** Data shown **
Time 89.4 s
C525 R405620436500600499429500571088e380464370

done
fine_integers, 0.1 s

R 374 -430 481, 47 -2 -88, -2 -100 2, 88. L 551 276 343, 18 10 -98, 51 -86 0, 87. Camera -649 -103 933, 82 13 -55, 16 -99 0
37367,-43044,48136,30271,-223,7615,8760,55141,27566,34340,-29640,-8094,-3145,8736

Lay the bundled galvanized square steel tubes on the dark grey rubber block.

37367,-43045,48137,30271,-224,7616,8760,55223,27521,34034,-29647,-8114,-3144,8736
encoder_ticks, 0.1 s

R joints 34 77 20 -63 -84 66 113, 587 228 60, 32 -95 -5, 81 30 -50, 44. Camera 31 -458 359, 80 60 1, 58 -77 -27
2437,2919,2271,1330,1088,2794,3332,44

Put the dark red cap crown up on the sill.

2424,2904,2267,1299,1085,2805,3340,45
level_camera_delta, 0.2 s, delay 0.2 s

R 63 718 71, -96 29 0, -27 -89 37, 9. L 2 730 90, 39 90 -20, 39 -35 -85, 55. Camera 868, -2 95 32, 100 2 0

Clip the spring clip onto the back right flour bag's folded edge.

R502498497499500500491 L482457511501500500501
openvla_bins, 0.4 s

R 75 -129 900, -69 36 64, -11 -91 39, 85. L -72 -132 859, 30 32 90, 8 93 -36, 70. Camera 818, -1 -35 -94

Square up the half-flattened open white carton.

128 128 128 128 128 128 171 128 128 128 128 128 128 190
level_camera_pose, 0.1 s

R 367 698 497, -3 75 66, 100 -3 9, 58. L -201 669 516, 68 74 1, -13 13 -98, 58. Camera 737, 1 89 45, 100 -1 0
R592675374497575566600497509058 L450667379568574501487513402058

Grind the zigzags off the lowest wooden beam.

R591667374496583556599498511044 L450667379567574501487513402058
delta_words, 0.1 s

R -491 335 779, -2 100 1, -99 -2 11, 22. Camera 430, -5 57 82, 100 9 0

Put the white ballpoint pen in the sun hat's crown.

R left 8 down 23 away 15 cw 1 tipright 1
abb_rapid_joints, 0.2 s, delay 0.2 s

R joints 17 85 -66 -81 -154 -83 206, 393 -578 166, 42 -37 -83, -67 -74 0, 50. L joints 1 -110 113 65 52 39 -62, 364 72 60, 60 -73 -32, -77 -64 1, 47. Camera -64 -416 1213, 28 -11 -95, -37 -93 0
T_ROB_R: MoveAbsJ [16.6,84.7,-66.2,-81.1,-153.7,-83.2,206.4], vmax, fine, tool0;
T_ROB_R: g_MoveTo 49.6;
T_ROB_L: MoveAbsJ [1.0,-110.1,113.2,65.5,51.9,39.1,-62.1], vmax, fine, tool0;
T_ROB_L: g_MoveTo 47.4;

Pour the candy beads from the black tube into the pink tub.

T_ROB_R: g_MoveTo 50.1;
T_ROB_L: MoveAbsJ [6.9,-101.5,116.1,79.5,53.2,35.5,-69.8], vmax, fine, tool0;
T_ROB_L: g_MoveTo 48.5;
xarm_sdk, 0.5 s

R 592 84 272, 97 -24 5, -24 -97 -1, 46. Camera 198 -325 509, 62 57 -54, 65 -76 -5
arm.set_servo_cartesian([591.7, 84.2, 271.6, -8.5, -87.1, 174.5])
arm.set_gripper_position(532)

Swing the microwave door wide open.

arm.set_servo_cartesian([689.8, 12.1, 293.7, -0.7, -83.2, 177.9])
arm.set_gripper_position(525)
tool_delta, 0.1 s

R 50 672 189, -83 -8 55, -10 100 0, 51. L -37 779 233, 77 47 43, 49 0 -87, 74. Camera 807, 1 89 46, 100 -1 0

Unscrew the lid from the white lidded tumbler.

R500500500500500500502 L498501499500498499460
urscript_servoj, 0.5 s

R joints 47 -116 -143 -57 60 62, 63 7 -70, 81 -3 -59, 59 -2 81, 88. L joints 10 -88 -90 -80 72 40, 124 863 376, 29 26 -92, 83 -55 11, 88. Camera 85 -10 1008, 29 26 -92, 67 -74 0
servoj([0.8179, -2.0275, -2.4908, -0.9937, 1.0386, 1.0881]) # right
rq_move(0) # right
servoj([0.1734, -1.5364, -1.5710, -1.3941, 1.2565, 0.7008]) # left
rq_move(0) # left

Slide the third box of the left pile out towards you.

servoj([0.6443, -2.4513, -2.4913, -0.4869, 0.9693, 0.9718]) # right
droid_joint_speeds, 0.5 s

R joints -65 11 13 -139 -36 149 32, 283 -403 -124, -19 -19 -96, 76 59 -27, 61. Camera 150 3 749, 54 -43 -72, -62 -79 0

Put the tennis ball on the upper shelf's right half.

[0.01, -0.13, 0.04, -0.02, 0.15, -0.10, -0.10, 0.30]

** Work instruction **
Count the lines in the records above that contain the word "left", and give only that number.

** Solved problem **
4